“Online Courses and High School Student Experiences”
Associate Professor of Education Policy
University of California, Davis
Wednesday, May 29th
617 Library Place
This talk explores several facets of online course-taking for high school students. A first set of analyses examines performance outcomes for high school students taking online courses in Florida. These analyses use fixed effects models to estimate differences in contemporaneous and downstream academic outcomes for students who take courses virtually and face-to-face—both for initial attempts and for credit recovery. We find that while contemporaneous outcomes are positive for virtual students in both settings, downstream outcomes vary by attempt type. For first-time course takers, virtual course taking is associated with decreases in the likelihood of taking and passing follow-on courses and in graduation readiness (based on a proxy measure). For credit recovery students, virtual course taking is associated with an increased likelihood of taking and passing follow-on courses and being in line for graduation. A second set of analyses looks descriptively at the extent to which online course offerings extend, rather than replace, the course offerings of brick-and-mortar high schools, and examines the characteristics associated with these different uses of online courses.
Cassandra Hart is an associate professor of education policy at the University of California, Davis. Hart’s research has focused on school choice programs, effects of online education on student outcomes, and effects on students of exposure to demographically similar teachers. Her research has been published in education and economics journals including Education Finance and Policy, Educational Evaluation and Policy Analysis, and American Economic Journal: Applied Economics. Hart received her PhD in Human Development and Social Policy from Northwestern University in 2011.
“Moving From What Works To What Replicates:
A New Framework for Evidence-Based Decision-Making”

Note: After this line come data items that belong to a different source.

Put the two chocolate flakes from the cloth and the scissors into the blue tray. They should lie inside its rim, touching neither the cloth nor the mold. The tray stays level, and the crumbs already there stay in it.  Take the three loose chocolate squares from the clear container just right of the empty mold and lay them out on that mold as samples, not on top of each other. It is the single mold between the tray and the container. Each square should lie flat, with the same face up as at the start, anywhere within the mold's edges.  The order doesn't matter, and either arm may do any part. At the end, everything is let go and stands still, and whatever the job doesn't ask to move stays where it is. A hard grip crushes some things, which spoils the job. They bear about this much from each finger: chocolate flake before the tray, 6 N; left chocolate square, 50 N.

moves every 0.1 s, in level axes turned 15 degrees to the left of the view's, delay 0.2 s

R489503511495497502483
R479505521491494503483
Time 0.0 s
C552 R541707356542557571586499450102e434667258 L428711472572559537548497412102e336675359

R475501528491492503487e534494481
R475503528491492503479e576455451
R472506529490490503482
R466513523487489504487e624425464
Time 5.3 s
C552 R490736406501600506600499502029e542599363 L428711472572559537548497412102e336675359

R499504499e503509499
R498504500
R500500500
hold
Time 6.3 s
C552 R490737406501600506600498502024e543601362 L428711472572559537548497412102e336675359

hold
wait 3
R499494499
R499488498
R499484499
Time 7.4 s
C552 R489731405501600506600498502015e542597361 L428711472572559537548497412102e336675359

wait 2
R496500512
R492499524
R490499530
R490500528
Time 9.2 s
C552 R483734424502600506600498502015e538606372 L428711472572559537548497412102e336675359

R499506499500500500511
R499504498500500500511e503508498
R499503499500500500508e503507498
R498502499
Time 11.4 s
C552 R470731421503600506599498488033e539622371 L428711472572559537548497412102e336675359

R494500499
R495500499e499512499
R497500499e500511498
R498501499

Assistant Professor of Research, Statistics, and Evaluation
University of Virginia
Monday, May 20th
Library Place 617
Given the central role of replication in the accumulation of scientific knowledge, researchers try to replicate seemingly well-established findings. Mounting evidence, however, suggests that results from many studies are fragile and hard to replicate. The so-called “replication crisis” has important implications for evidence-based decision-making in the health and social sciences. At the same time, there is intense debate about what constitutes a successful replication and why certain types of replication rates are so low. A crucial set of questions for evidence-based decision-making involve questions about external validity and replicability. We need to understand the contexts and conditions under which interventions produce similar outcomes. To address these challenges, I introduce a novel framework that provides a clear definition of replication, and highlights the conditions under which results are likely to replicate (Wong & Steiner, 2018). I present replication as a prospective research design. This makes it possible to define key assumptions for the direct replication of results, and to show how different replication designs can be derived and used to evaluate treatment effect heterogeneity. I argue that replication designs are feasible, desirable, and relevant in real world settings that are important for evidence-based decision-making.
Vivian C. Wong is a research methodologist in the field of Education. Currently, Dr. Wong is an Assistant Professor in Research, Statistics, and Evaluation in the Curry School of Education at the University of Virginia. Her research focuses on evaluating interventions in early childhood and K-12 systems. As a methodologist, her expertise is in improving the design, implementation and analysis of randomized experiments, regression-discontinuity, interrupted time series, and matching designs in field settings. She is currently examining the design, implementation, and analysis of replication studies in field settings, as well as developing innovative methods for evaluating No Child Left Behind. Dr. Wong participated in the Institute for Education Sciences (IES) Predoctoral Training Program at Northwestern University, and received the Outstanding IES Predoctoral Fellow Award in 2010 for her dissertation work on “Addressing Theoretical and Practical Challenges in the Regression-Discontinuity Design.” She is a Principal Member of IES’s Statistics and Methodology review panel.